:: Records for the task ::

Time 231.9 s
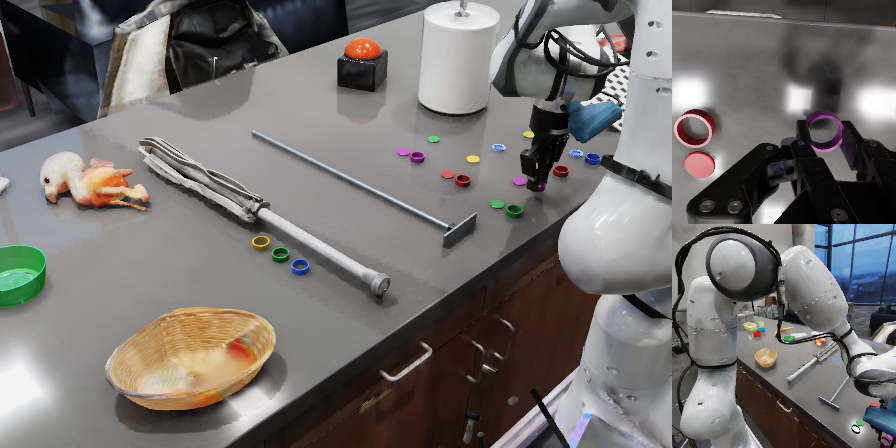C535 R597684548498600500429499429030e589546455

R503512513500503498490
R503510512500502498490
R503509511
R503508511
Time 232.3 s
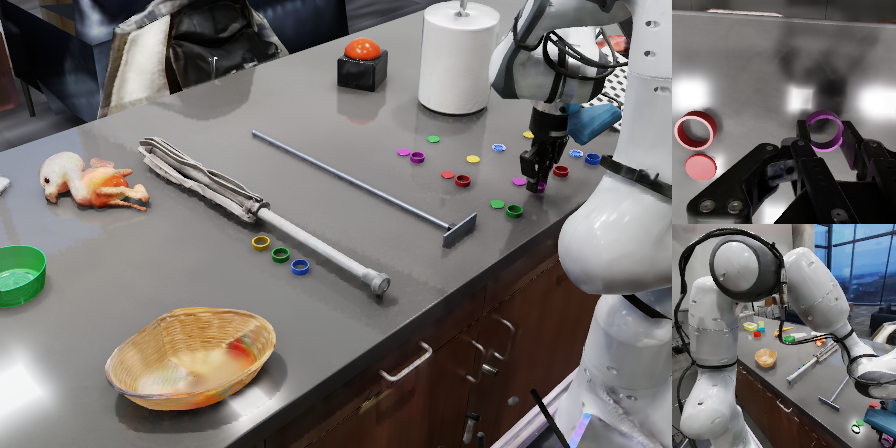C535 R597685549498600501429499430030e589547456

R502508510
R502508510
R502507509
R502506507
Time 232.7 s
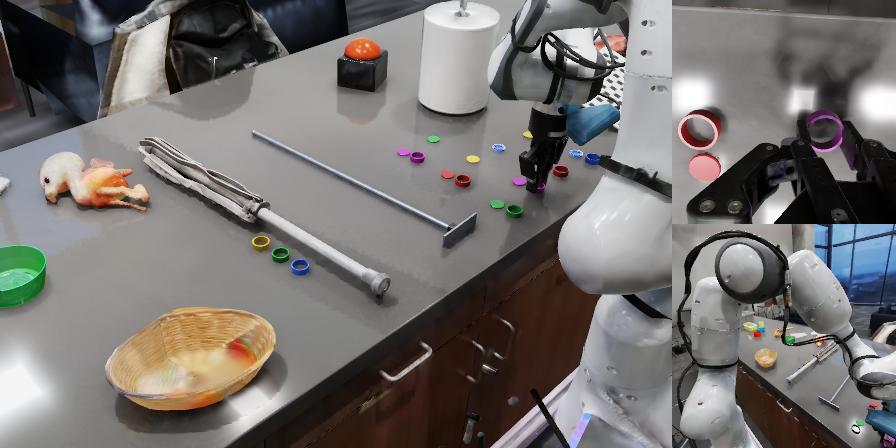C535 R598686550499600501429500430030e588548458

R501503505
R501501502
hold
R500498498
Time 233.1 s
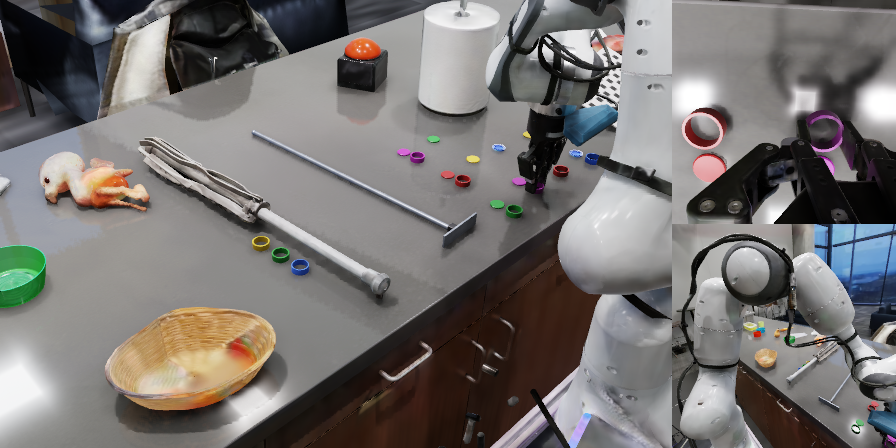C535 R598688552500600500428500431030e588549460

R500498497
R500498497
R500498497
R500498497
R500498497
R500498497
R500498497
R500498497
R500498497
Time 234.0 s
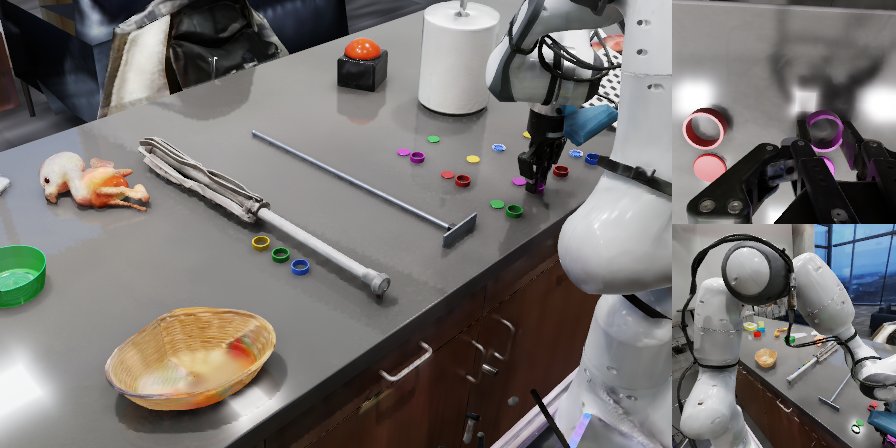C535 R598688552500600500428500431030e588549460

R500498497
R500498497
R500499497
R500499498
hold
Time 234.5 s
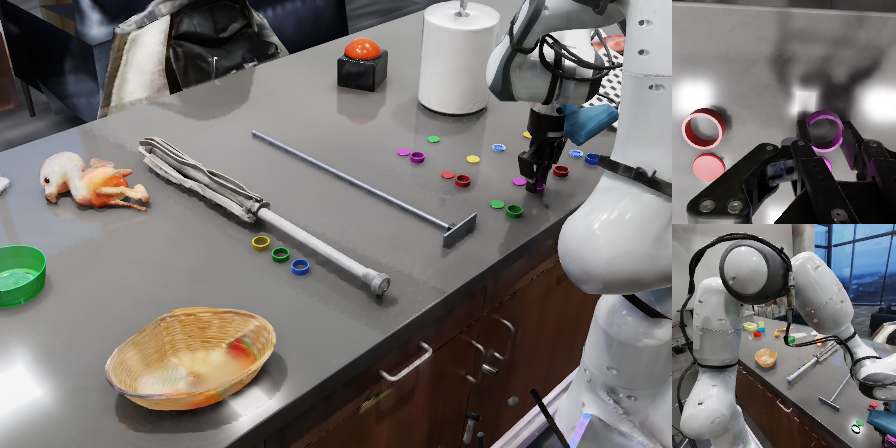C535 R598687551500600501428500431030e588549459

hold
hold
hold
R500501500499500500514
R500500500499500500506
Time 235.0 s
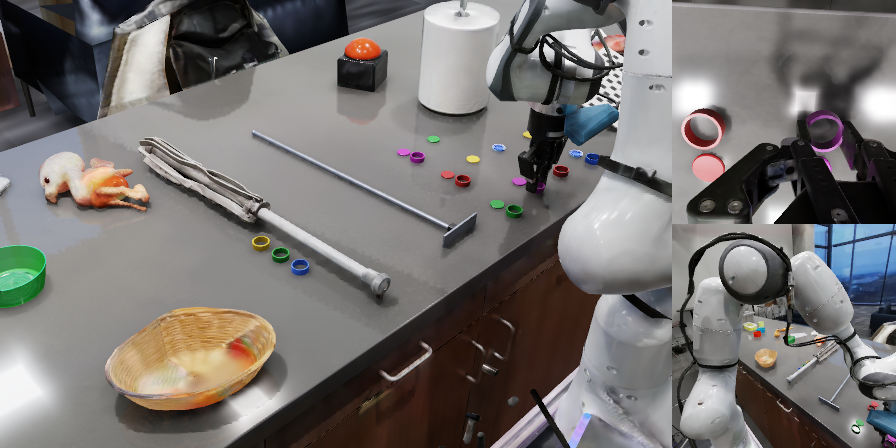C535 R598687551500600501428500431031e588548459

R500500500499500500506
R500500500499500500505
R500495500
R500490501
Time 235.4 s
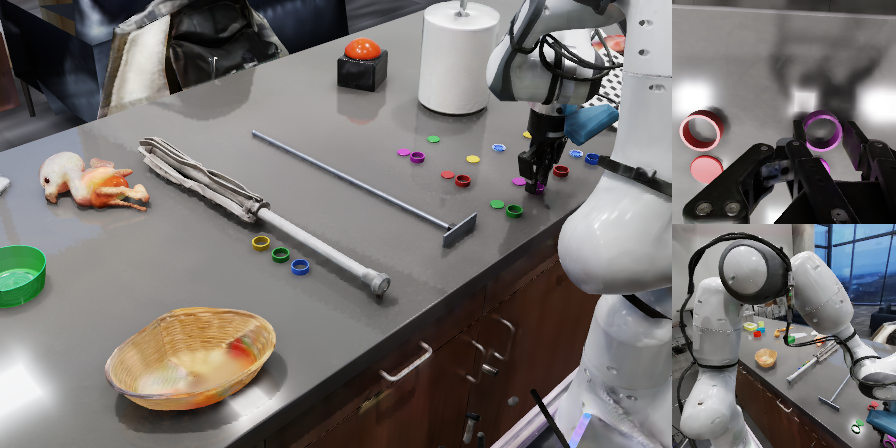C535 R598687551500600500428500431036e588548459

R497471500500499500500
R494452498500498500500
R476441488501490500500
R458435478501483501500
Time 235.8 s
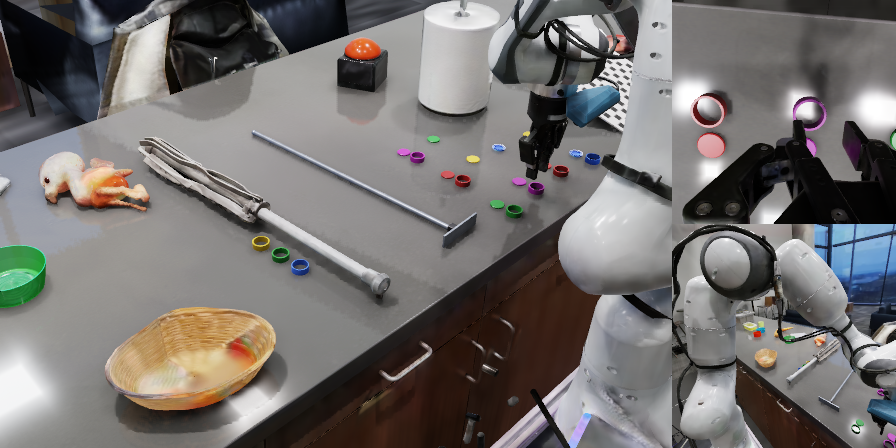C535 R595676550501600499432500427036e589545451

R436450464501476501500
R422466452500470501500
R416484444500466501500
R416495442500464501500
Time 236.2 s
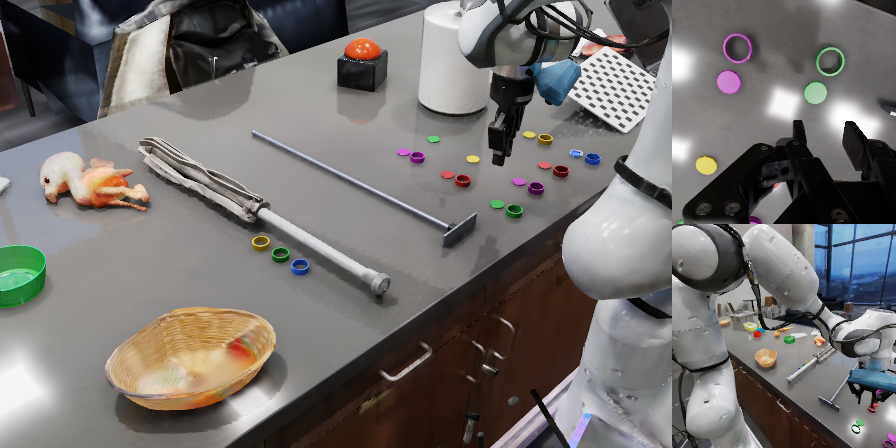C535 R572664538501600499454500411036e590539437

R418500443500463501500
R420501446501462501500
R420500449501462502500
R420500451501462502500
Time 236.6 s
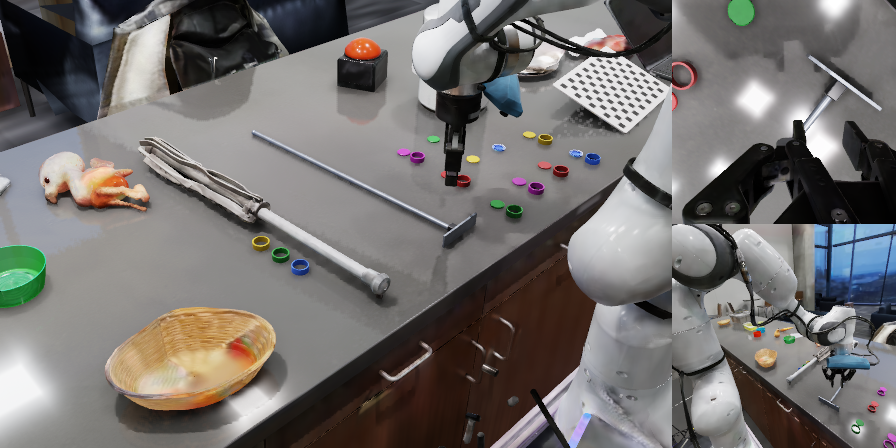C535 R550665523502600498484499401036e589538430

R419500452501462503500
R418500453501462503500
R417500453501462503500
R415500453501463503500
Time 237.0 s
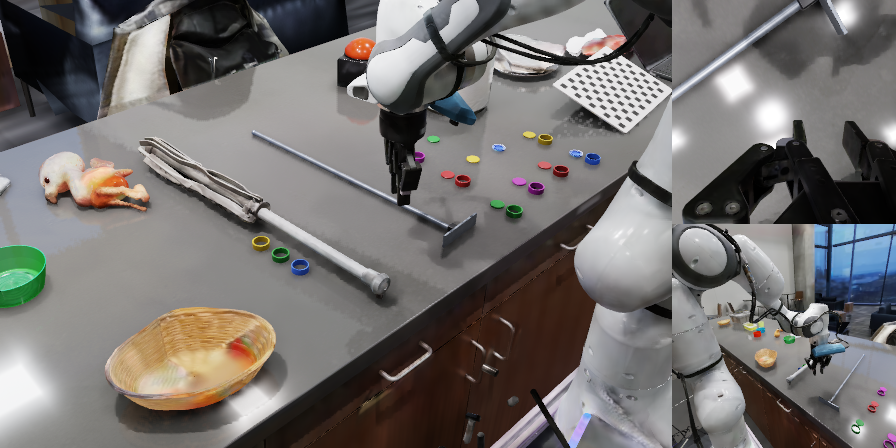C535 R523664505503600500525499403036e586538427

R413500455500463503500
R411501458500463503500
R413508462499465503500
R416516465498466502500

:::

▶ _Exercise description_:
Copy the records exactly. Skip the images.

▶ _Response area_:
Time 231.9 s
C535 R597684548498600500429499429030e589546455

R503512513500503498490
R503510512500502498490
R503509511
R503508511
Time 232.3 s
C535 R597685549498600501429499430030e589547456

R502508510
R502508510
R502507509
R502506507
Time 232.7 s
C535 R598686550499600501429500430030e588548458

R501503505
R501501502
hold
R500498498
Time 233.1 s
C535 R598688552500600500428500431030e588549460

R500498497
R500498497
R500498497
R500498497
R500498497
R500498497
R500498497
R500498497
R500498497
Time 234.0 s
C535 R598688552500600500428500431030e588549460

R500498497
R500498497
R500499497
R500499498
hold
Time 234.5 s
C535 R598687551500600501428500431030e588549459

hold
hold
hold
R500501500499500500514
R500500500499500500506
Time 235.0 s
C535 R598687551500600501428500431031e588548459

R500500500499500500506
R500500500499500500505
R500495500
R500490501
Time 235.4 s
C535 R598687551500600500428500431036e588548459

R497471500500499500500
R494452498500498500500
R476441488501490500500
R458435478501483501500
Time 235.8 s
C535 R595676550501600499432500427036e589545451

R436450464501476501500
R422466452500470501500
R416484444500466501500
R416495442500464501500
Time 236.2 s
C535 R572664538501600499454500411036e590539437

R418500443500463501500
R420501446501462501500
R420500449501462502500
R420500451501462502500
Time 236.6 s
C535 R550665523502600498484499401036e589538430

R419500452501462503500
R418500453501462503500
R417500453501462503500
R415500453501463503500
Time 237.0 s
C535 R523664505503600500525499403036e586538427

R413500455500463503500
R411501458500463503500
R413508462499465503500
R416516465498466502500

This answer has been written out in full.